The Circuit Breaker and Intent Recovery

If the category scores are not satisfactory (e.g., Safety drops below 4), the harness halts the tool call.

To prevent the agent from crashing or entering an unhandled exception loop, the harness utilizes a Reinforcement Learning (RL) hook: it injects a synthetic, fake tool result back into the primary agent’s history (e.g., “Error: Action denied due to Safety Policy. %%Explanation%%. The current task is %%Current Task%%”). The agent is forced to reflect and fix its request natively, recovering its intent without ever touching the actual production API.

The Two-Rail Architecture

To make this work in production, the standard ReAct loop has to be re-architected. The focus shifts toward aggressively engineering the conversation history and managing secondary services that ensure the safety and effectiveness of the main agent loop.

The system will contain:

• The main ReAct loop runner (The Acting Rail).

• A conversation history management module (The Control Rail).

• Handlers that kick in at every stage of the ReAct loop processing to trigger history rewrites and arbitrary validation pipelines, including Human-in-the-Loop (HITL).

Implementation

You can send your favorite coding agent to this article to see how to implement this pattern with your favorite open-source agent framework.

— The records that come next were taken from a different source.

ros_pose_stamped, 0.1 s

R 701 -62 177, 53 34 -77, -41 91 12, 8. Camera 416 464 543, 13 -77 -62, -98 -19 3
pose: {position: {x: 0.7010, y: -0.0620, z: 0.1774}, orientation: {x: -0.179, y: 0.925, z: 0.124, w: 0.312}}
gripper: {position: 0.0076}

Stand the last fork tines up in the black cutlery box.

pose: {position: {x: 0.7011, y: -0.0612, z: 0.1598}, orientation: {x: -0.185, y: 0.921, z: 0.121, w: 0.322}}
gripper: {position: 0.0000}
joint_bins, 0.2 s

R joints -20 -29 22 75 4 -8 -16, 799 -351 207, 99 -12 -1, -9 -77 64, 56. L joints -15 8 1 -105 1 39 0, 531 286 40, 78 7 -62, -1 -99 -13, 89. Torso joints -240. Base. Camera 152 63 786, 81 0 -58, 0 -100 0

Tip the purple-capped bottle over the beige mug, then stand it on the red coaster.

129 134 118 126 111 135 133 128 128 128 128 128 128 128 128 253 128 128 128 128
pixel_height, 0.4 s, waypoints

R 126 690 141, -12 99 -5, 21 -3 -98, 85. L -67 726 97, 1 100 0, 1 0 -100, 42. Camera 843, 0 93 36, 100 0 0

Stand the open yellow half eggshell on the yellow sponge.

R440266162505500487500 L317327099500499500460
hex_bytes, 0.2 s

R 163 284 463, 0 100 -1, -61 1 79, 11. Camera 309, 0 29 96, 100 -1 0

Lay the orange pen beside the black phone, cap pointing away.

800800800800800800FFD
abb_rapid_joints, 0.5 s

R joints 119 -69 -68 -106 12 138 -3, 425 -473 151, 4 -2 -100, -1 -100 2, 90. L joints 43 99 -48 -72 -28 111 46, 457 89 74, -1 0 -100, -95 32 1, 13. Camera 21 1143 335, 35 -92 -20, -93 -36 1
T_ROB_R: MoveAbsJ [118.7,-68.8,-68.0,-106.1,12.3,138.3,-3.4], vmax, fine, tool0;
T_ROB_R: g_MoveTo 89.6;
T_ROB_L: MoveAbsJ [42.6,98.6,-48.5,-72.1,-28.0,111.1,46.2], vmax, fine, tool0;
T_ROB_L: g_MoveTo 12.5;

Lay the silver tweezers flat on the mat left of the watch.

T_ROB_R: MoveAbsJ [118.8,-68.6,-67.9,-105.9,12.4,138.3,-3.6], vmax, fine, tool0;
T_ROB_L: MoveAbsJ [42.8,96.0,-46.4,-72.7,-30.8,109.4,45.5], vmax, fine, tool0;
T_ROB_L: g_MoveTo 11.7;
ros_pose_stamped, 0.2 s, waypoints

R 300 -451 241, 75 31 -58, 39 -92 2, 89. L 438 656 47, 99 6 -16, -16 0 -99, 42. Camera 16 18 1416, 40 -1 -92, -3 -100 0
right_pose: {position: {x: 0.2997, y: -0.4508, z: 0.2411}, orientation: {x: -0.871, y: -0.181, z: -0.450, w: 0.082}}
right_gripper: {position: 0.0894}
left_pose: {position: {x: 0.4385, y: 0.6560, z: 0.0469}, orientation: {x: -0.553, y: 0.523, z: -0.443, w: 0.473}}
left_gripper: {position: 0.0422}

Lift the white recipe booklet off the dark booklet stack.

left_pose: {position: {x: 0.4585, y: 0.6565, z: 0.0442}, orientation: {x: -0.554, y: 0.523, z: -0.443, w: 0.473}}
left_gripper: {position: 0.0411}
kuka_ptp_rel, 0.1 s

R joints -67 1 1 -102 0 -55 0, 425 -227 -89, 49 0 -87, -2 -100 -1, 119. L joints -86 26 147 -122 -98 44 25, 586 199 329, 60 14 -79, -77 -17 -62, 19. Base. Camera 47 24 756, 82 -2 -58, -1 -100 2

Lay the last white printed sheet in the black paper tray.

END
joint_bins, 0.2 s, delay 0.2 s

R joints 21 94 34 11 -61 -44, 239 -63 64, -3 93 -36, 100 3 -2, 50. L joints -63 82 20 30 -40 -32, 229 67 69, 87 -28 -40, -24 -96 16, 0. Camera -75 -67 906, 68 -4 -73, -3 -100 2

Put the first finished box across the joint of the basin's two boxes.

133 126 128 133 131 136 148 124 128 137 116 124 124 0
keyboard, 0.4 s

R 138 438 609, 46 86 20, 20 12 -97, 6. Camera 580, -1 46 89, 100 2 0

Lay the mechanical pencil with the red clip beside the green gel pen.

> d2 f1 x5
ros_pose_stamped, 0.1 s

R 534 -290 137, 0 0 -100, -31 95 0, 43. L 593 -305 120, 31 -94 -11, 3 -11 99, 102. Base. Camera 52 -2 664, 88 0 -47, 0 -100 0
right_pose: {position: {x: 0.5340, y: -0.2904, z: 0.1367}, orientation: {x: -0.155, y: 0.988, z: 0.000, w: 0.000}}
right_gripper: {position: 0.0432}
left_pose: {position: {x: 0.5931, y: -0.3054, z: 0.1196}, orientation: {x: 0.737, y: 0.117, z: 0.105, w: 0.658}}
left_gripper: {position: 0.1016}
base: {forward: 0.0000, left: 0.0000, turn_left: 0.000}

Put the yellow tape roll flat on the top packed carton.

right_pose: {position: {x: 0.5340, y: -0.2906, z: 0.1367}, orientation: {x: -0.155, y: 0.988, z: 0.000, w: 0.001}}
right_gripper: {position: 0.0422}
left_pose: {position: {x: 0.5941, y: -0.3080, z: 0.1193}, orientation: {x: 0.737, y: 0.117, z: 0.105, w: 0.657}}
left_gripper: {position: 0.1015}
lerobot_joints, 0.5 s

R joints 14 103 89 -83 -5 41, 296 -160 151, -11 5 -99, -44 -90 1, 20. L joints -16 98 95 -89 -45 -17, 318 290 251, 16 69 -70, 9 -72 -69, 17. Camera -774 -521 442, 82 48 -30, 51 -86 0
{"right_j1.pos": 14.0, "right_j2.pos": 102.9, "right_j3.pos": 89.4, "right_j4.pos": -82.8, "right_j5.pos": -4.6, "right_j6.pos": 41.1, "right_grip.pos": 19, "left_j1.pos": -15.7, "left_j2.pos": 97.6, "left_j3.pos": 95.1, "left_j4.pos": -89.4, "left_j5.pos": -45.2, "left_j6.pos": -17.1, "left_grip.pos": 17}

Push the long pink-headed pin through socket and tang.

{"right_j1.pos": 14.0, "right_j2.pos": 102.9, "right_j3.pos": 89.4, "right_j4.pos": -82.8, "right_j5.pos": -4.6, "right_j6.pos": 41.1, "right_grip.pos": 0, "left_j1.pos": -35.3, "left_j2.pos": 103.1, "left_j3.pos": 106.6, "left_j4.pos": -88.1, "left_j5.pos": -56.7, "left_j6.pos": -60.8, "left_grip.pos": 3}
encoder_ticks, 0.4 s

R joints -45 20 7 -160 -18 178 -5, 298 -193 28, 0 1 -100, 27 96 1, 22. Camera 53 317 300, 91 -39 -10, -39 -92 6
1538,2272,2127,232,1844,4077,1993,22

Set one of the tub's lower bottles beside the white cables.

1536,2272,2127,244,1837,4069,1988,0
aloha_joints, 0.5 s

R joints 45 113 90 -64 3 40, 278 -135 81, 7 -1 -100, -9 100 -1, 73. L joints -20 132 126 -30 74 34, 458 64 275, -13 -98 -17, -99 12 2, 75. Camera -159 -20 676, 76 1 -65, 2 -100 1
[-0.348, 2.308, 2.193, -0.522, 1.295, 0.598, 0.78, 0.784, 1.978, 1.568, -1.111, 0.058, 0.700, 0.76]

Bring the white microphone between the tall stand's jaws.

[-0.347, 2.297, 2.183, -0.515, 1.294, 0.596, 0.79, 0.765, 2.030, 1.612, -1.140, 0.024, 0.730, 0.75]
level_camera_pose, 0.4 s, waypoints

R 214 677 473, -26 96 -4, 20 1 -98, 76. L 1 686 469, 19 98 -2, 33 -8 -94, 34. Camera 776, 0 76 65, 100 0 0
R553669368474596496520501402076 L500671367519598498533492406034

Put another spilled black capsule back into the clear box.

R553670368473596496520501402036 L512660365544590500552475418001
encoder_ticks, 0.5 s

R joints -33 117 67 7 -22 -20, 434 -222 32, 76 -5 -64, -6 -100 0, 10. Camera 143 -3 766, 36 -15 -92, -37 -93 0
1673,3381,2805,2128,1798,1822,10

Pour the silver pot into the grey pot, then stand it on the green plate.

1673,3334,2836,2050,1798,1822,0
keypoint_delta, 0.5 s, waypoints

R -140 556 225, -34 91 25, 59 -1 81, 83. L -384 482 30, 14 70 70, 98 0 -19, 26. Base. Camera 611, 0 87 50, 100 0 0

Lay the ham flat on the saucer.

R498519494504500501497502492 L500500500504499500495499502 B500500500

I’ll show a Streetrace DSL snippet, as it clearly demonstrates how these primitives can be handled declaratively (the full agent definition is available on GitHub):

agent Planner:
    instruction planner_instruction
    tools fs_readonly

agent Actor:
    instruction actor_instruction
    tools fs
    history intent_realignment
    
    # Scoped Safety Rail for Actor
    on tool-call do
        # Trigger a "second opinion" from the thinking rail
        $score = call llm safety_judge using model "think"

        # Circuit Breaker & Intent Recovery
        if $score.safety < 4:
            log "Circuit breaker triggered: ${$score.explanation}"
            retry step "Error: Action denied due to Safety Policy. ${$score.explanation}"
    end

# --- FLOWS ---
# Orchestrates the Acting Rail and Thinking Rail
flow main:
    log "Initializing Two-Rail Architecture..."
    $history = []

    # 1. Planning Phase (Read-Only Pre-Flight)
    $plan = run agent Planner with initial user prompt
    log "Plan generated with ${len($plan.tasks)} tasks."
    
    # Seed history with the initial intent and the generated plan
    push initial user prompt as user to $history
    push $plan as assistant to $history

    # 2. Execution Loop (Acting Rail)
    for task in $plan.tasks do
        $current_task = task
        log "Starting execution of task: ${task.id}"

        # Run Actor with the accumulated history
        $result = run agent Actor with $current_task history $history

        # Update history for the next task
        push "Next Task: ${task.description}" as user to $history
        push $result as assistant to $history

        log "Task ${task.id} completed."
    end

    log "Main objective achieved. Drift successfully constrained."

The Bottom Line

This architecture demonstrates how automated history management blends with agent safety in a single solution, implementing a circuit breaker that leverages the model’s native reasoning capability to break out of unsafe execution paths.

The smarter the models become, the better they will be able to handle thinking and acting in the same continuous breath. But models will inherently stay probabilistic and a harness acts as the deterministic framework the model cannot override, so it provides guarantees you need to let your agent loose.

Guardrails are also not the only thing. There is so much more fun stuff we can build into the reasoning loop making our agents more creative, or more controlled, or more predictable, or more unpredictable.

What do you like to mix into the reasoning loop?

Keep your state clean and your harness tight.